Startlingly cheap consumer goods like clothes, furniture and electronics all rely on one thing: slavery.

I am not trying to use an emotive turn of phrase to persuade you that there’s a real issue here. Our economy is fundamentally underpinned by real and traumatic slavery. Our discount stores. Our clothing. Even our school uniforms. Slavery here in Australia, or slavery overseas, the only way we can sustain incredibly cheap prices is by paying the people who make this stuff a pittance, treating them inhumanely, not spending money on fripperies like safe working environments, sick leave, or healthcare, and funnelling the profits off to those family friendly companies we rely on for our way of life – KMart, Bunnings, Target, Big W… those companies with pictures of happy smiley white children on all their catalogues.

Then every so often the media does a big exposé on factories that supply Apple, or KMart, or Nike. The company is, naturally, just horrified to learn of the appalling conditions its workers face.
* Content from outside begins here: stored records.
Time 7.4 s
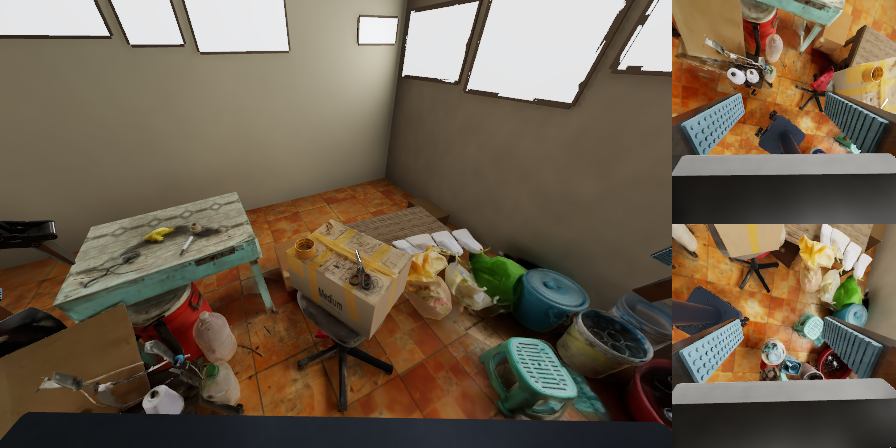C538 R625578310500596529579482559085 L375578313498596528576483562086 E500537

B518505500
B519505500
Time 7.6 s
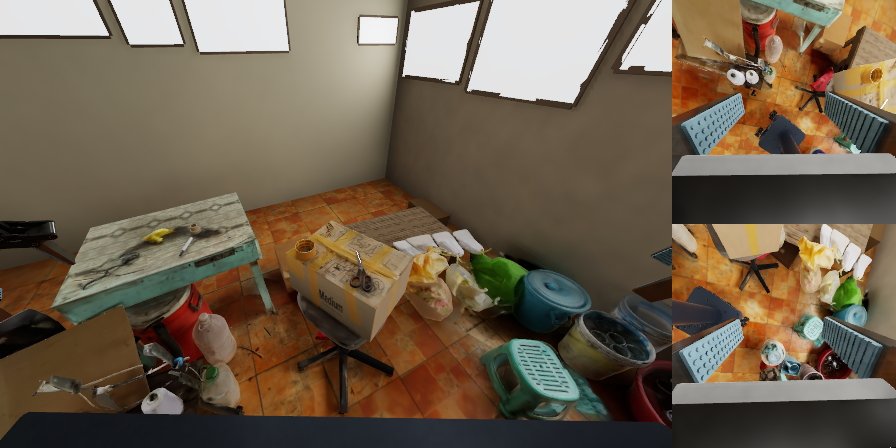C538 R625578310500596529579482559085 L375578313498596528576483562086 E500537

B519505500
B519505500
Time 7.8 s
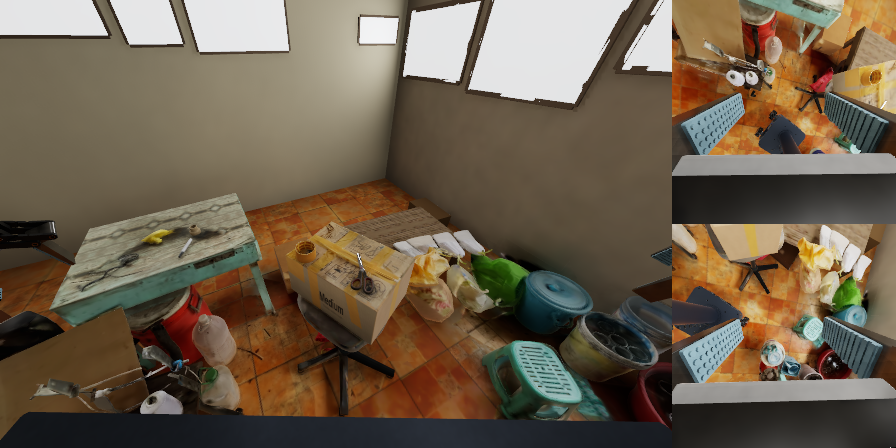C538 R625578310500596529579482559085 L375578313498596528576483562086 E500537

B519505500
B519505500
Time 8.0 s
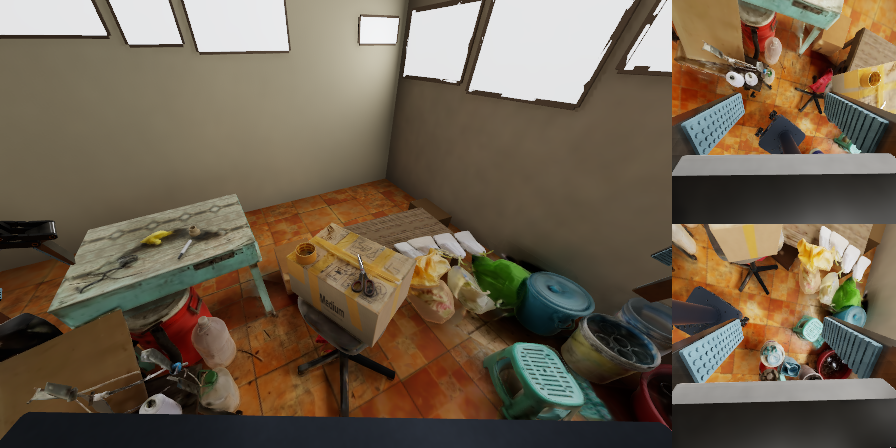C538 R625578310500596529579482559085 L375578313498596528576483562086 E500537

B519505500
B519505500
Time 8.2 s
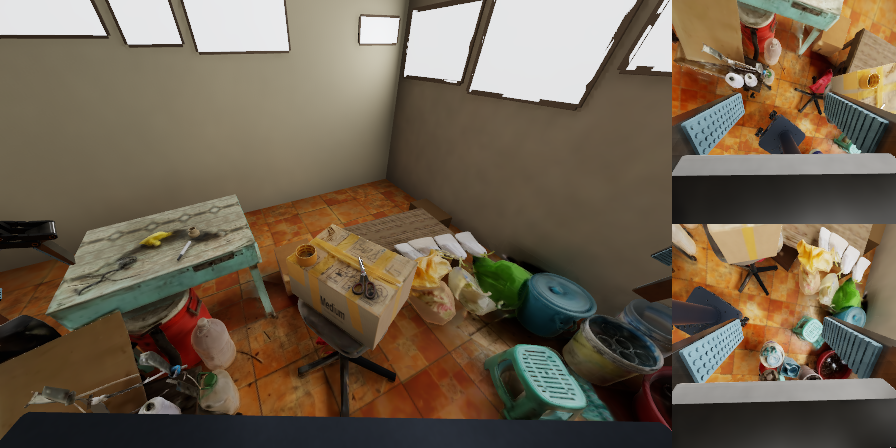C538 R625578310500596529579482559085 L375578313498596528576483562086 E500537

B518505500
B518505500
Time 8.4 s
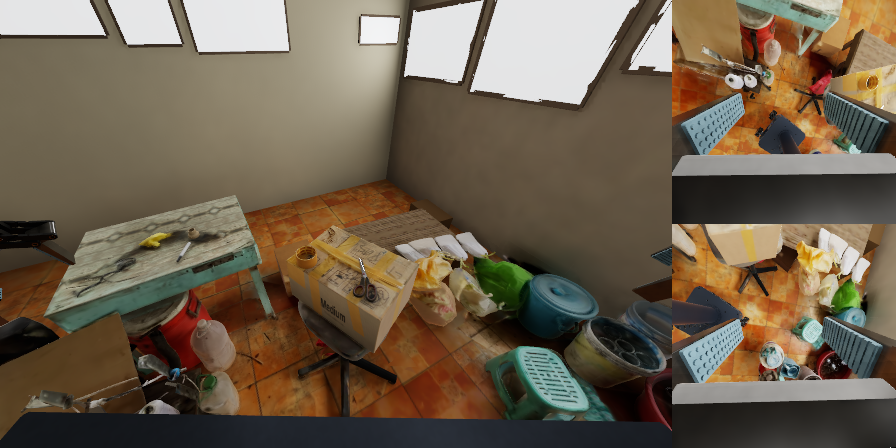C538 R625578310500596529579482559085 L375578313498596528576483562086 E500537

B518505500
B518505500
So it vows to clean up its act, and scuttles off into a new factory no-one has bothered to audit yet. Safe until the next exposé.  Happily preserving ludicrously low manufacturing costs, and not having to actually fork out any of their profit margins for anything so unprofitable as healthcare.
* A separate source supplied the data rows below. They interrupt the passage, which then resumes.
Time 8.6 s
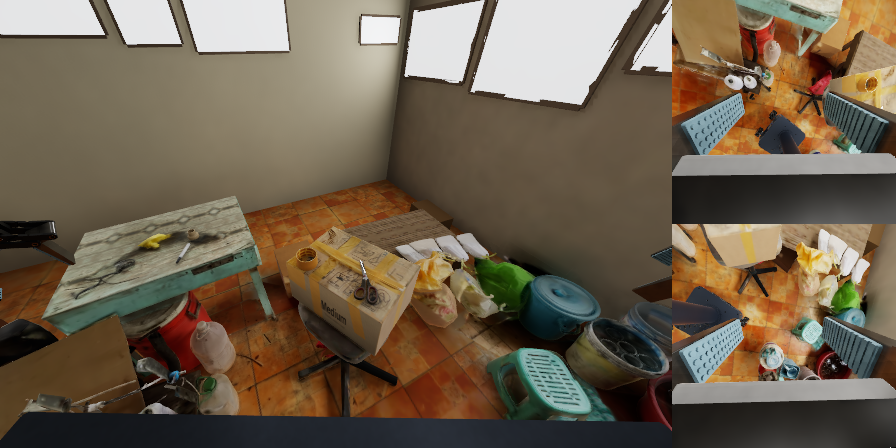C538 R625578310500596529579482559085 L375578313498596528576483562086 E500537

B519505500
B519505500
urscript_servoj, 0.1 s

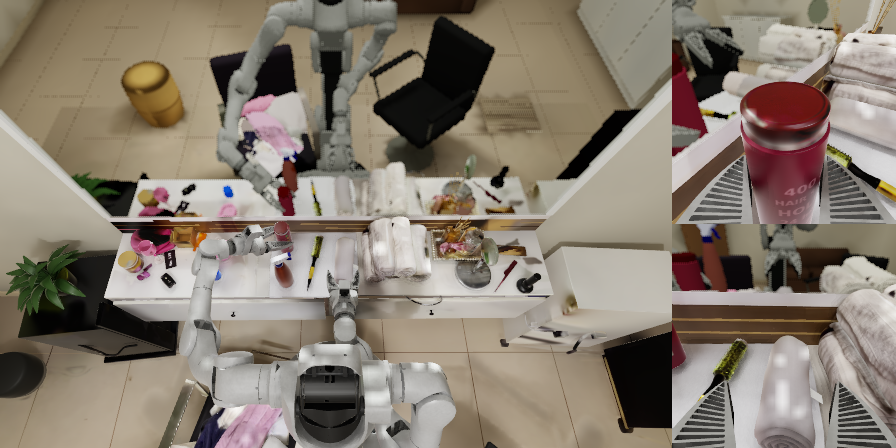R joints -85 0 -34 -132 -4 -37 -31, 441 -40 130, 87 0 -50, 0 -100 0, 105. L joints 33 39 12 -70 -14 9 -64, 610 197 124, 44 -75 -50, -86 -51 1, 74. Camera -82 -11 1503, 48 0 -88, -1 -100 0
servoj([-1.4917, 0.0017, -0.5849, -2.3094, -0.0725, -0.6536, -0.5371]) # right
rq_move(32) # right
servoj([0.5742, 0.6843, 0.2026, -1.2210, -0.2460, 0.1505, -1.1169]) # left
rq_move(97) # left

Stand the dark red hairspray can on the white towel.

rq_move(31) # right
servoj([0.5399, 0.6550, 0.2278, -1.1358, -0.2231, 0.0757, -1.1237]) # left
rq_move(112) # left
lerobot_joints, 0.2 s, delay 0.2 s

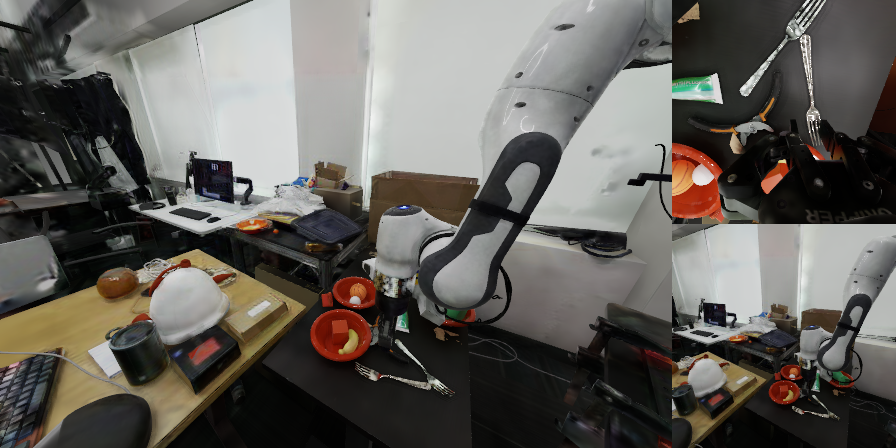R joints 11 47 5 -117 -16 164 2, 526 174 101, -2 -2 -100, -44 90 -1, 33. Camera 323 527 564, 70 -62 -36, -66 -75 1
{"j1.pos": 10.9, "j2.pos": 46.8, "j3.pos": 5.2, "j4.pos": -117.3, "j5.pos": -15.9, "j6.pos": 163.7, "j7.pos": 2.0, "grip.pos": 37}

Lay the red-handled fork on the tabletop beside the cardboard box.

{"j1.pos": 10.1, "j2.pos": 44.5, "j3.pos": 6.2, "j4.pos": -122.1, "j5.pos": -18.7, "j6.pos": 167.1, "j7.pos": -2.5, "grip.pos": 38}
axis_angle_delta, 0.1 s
Meanwhile the workers at the original factory are saved, right?

Um… No. At this point the original factory, unless it can scrounge up another unscrupulous partner in crime, will close down. Those workers who roused the world to outraged indignation on their behalf? They are now unemployed and sunk deeper into the mire of inescapable poverty. They are unlikely to find work elsewhere. We might as well have signed their death warrants.
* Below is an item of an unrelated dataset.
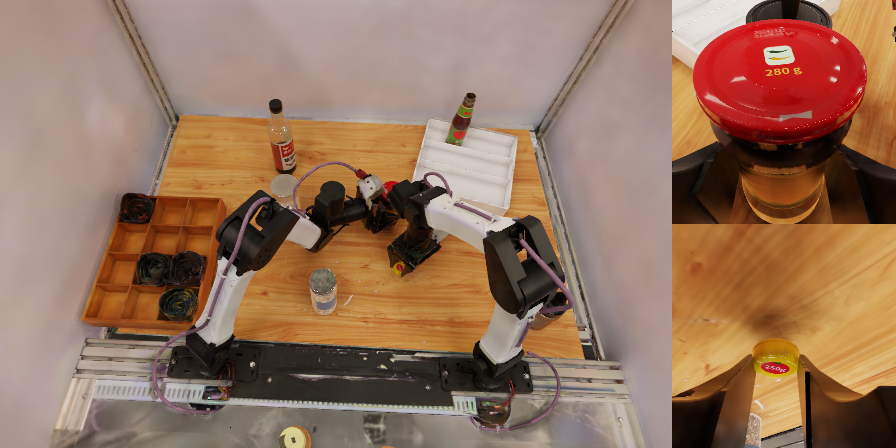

Bangladesh has now been exposed as a country chock full of sub-standard slave pits masquerading as factories. And KMart, Target and others are planning to step up, take responsibility, and ensure that a portion of their profit makes those factories safe, and provides decent working conditions, right?

Um… No. They will wring their hands, profess their undying horror at all these things they never knew, honest, and quietly move their manufacturing elsewhere, hoping no-one looks too closely at their new factories.

After all, no-one wants to pay a few dollars more for a t-shirt so that some poor stranger halfway across the world has access to healthcare, education and a decent standard of living, do they? If we weren’t exploiting them someone else would be, and we have to keep our prices down or people won’t buy our stuff. We are doing them a favour, in the end, paying them $60 a month to work 10-12 hours a day, 7 days a week, in factories that could collapse on them any second. If we didn’t, they’d have nothing.

Which is exactly what they will have when KMart and their friends wash their pure white hands of them and move on to less visible slavery elsewhere.

So next time you sign a petition demanding that these stores source their clothing ethically, think about adding a comment. Demand that they create ethical conditions where they are right now. Demand that they take responsibility for the entire clothing chain, and build an expectation of decent conditions around the globe, not just where the camera is currently pointing.